手紙をしまい、めくっていた布団を肩まであげると、脳裏にふとなつかしい歌がうつしだされた。亡き母を歌ったものである。そして頭が全部隠れてしまうまで布団を引っ張りあげてそれにくるまり、考えを巡らせる前に彼女は歌いだした。
 彼女は明日も多くの人に出会い、事務的に歌うに決まっている。しかし一人でいる事が寂しく感じられる夜は、腫れた喉を自分のために震わせるのもいい。そう思うと、今はもういない人にしか心をあらわにすることの出来ない自分にまた一つ悲しさを見いだした。そして彼女は丸めた体をいっそう小さく縮めて、歌をおえることなく眠るのだった。


 翌朝彼女が目覚めたときには喉はすっかりよくなっていた。いつもこうなのである。どれほど調子を悪くしても、喉だけは大抵一晩で治ってしまう。だから体の調子が悪かろうが気分が落ち込んでいようが、したくもない仕事だけはできるのである。そんな自分を呪いながら重い布団をはぎ取って朝の支度を始めるのだった。
 昼のアルバイトを終え、彼女はギターケースを持ってレストラン「ガクブ」へ足を運んだ。この店には大きなステージがあり、その上で時にはピアニストが曲をながし、時にはダンサー達が踊り、そして時には彼女が弾き語りを披露するのである。
 もう暗くなってから店に着くと、彼女は店内の一番端のテーブルに席をとった。普通ステージに上がる者は自分の出番までは舞台袖の控室で待機しておくものだが、彼女は密閉された部屋に人といる事が出来ない。相手と仲良くなれればいいのだが、そうするのも苦手である。よってそのかわりに待ち時間の間、自分も夕食を食べながらステージやその日の客の入り具合を観察することにしている。このようにしておけば特定の人と気まずさを
共有しなくて済むからだ。
 昨日の賑わいに比べると、なんて客が少ないのだろう。彼女はそう思った。半数以上がいつもの客で、それ以外もほとんどが見たことのある人だった。
 始めてみる顔は三人。そのうち二人はステージの近くで大きく談笑している、彼女より二十は年上であろう男女である。もう一人は入り口の近くに座っている紺色の服を着た青年だ。

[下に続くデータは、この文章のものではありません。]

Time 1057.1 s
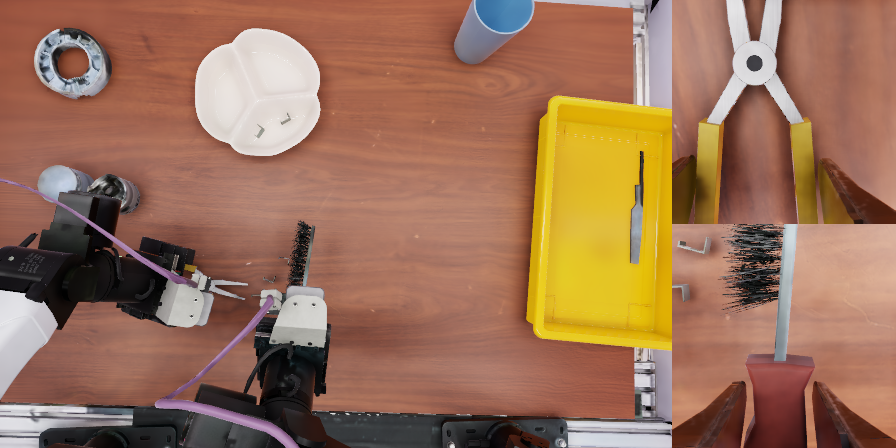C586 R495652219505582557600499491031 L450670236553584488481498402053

 それを見ると彼女は席を立ち、そのテーブルに歩み寄った。そして彼の背中から、彼女
が知っている名前を呼んだ。
「……すみません、人違いでした」
 振り返った男の顔は彼女の期待していたそれとは全く違うものだった。似ていたのは黒い髪と後ろ姿だけで、それすらも薄暗い店内の助けあってのものかもしれなかった。彼女はフォークを持ったその男に少し頭を下げると、早々と自分の席へ戻った。

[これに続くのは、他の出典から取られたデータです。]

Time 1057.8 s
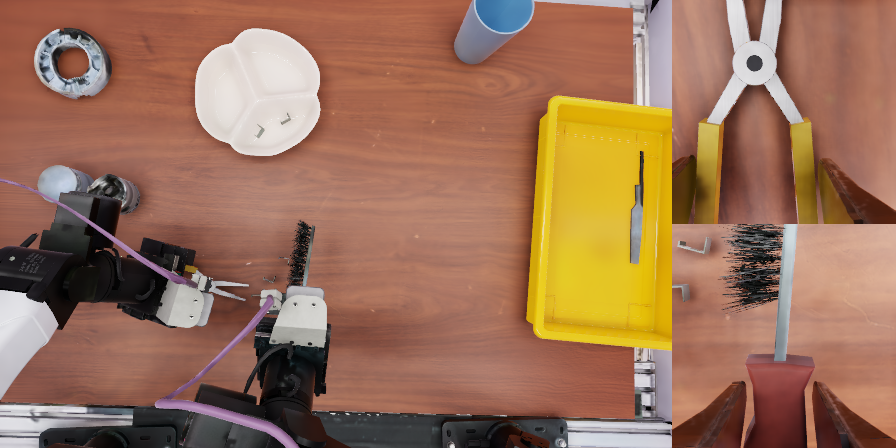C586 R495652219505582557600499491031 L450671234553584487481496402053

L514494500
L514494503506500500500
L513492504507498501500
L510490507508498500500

 椅子を引いてそこへ座ると、体が重いことに気付いた。原因は虚脱感によるものだということも自覚していた。分かっていながら、彼女は何故あの男を見つけて期待の心をもったのかが理解できなかった。それを考えていると、昨日までの疲れが蘇ったように体が重くなっていくのだった。考えても答えは出ず重くなっていくだけなので、結局彼女は思考することを放棄してしまった。
 その状態のままの時間は少しだけだと思っていたが、すっとステージの上に目をやると自分の一つ前の順番のピアニストはすでに演奏をおえ、舞台は無人になっていた。彼女は急いで壁に立てかけてあったギターをケースから取り出すと、ウイングからステージに登っていった。ちゃちな照明に照らしだされたピアノ椅子に座りチューニングを手早く済ませると、予定通りの曲を奏でだした。

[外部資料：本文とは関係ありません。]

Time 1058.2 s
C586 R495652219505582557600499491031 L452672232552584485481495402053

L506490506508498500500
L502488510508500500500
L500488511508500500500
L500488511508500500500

 四曲目をおえて彼女は手元に用意されたコップに手を伸ばした。五分目ほど水を喉に通すと、疲れも照明の熱も少し気にならなくなった。そのまま息を吐きだすと、ステージからは薄暗く見える店内に、先ほどの紺色の服を着た青年が目についた。相手も自分の演奏と歌を聞いていてくれたらしく、二人は目を合わせることとなった。
「さっきは本当に、ごめんなさい」
 先ほどの歌声より数段小さな声で、彼女はずっと向こうに座っている彼に言った。普段は本当に無口な彼女なので、突然の声に驚き顔の常連客もいた。事実、彼女自身そんな行動に出るとは思っていなかった。
 声をかけられた彼も驚いた顔をしたが、すぐに笑って手をふって返した。その表情がとても優しく見えたので、彼女は続けてもう一言喋ってしまいそうになった。もしその一言がこぼれていたなら、きっと彼女はずっと話し続けてしまっていただろう。これまでの人間関係の緊張が消えてしまって、口をきいたこともない人達の前でまるで自分の半生を悲劇に仕立てるかのように。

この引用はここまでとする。